If you are performing a greenfield implementation of S/4HANA you will need to get familiar with the S/4HANA Migration Cockpit, the go-to conversion tool for Financial master and transactional data in S/4HANA. The S/4HANA Migration Cockpit is an application (with a FIORI front end) included in S/4HANA that provides pre-built migration objects that can be customized and enhanced, with the ultimate goal of making data migration to S/4HANA as easy as possible.

Up until release 1909, the S/4HANA Migration Cockpit was typically used to migrate data from flat .XML files that were populated using Microsoft Excel.

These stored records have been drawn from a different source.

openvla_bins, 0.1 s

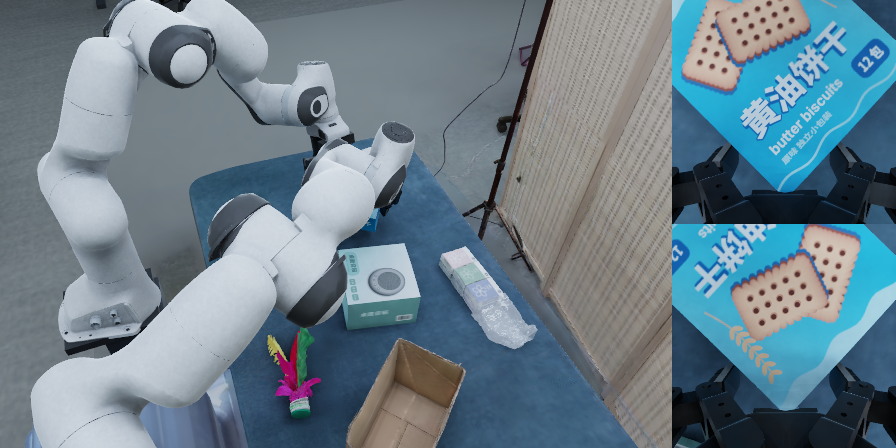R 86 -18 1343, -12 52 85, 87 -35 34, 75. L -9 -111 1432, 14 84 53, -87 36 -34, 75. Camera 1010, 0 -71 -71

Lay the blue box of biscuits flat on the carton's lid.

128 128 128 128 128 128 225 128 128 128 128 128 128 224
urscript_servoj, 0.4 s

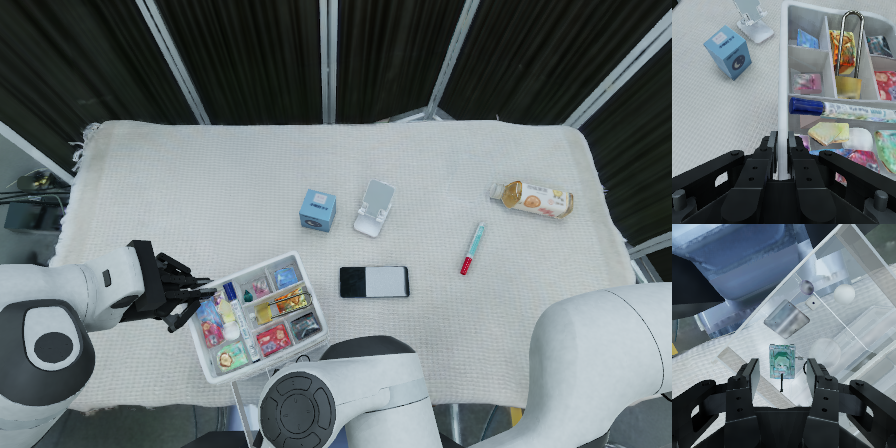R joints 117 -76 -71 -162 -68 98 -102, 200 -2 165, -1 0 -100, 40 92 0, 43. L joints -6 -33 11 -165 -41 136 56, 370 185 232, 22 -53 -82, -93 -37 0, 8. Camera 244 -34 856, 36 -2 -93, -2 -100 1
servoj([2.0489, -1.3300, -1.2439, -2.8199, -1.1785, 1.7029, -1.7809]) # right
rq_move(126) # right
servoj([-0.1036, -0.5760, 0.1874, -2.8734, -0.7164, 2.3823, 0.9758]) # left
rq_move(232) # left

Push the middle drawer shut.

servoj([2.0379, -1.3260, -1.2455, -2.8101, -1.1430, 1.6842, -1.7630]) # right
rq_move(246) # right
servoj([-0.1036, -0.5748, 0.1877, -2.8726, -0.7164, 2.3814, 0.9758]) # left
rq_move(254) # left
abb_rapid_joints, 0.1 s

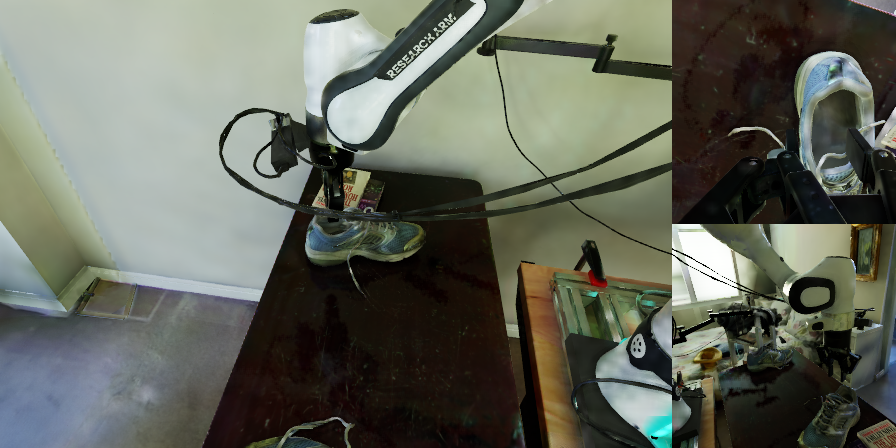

All data would first be extracted from the source system into these files and then these files would be imported into the S/4HANA Migration Cockpit where they would be validated and ultimately migrated into the S/4HANA system. In addition to the flat file approach, there was an alternate staging table approach available that would load the objects from staging tables that were populated using an external data load tool.

In the 1909 release of S/4HANA, SAP released new functionality in the S/4HANA Migration Cockpit to support direct data transfers from existing SAP ERP systems. This removes the need to manually extract data into flat files, and allows a direct RFC connection to pull the data from a customer’s existing SAP ERP system (as long as it meets the prerequisites, described more in Tip 1 below). As a user of the S/4HANA Migration Cockpit’s direct transfer approach, I wanted to provide some tips and hints for doing so, from my experiences. This won’t be a full implementation guide and will be highly summarized to keep it useful as a blog. I will link additional resources with full technical documentation at the end. I will cover a few questions that you will likely come across if using the S/4HANA Migration Cockpit’s Direct Data Migration for the first time.

The first two are boring pre-requisites, but make sure you have those taken care of before starting or you won’t make it very far.


1. First, ensure all of your BASIS requirements are met 

Before you get started using the S/4HANA Migration Cockpit, you’ll likely need to install SAP notes into your existing (source) and new S/4HANA (target) landscape. Here are a few items that are required:

Source System (existing SAP ERP system)

  • Must be running at least SAP ERP 6.0

  • Must be running at least SAP NetWeaver 7.0

  • Must install add on DMIS_2011_1 SP17 or higher

    • This will likely not be installed already in your source system, so you’ll need to install this component, which is used for the data extraction. For more information on installation reference SAP note 1577441.

Target System (S/4HANA 1909 or higher)

  • Must be running S/4HANA 1909 or higher

  • Must have FIORI launchpad installed and functional

  • Must install required SAP Notes for S/4HANA Migration Cockpit – Direct Transfer

    • SAP Note 2819445 gives an overview of what needs installed

    • There will be a significant amount of notes to install initially. To combat this, SAP developed a report described in Note 2596411 that can be run to highlight any notes that are missing and / or need installed. Please note, you may have 50 notes to install… but most require no user input and are small program fixes.


2. Ensure you assigned the correct security roles

In addition to the BASIS requirements, you’ll need the following users created and roles assigned.

S/4HANA Data Migration User (your personal user in S/4HANA, as the Data Migration Expert)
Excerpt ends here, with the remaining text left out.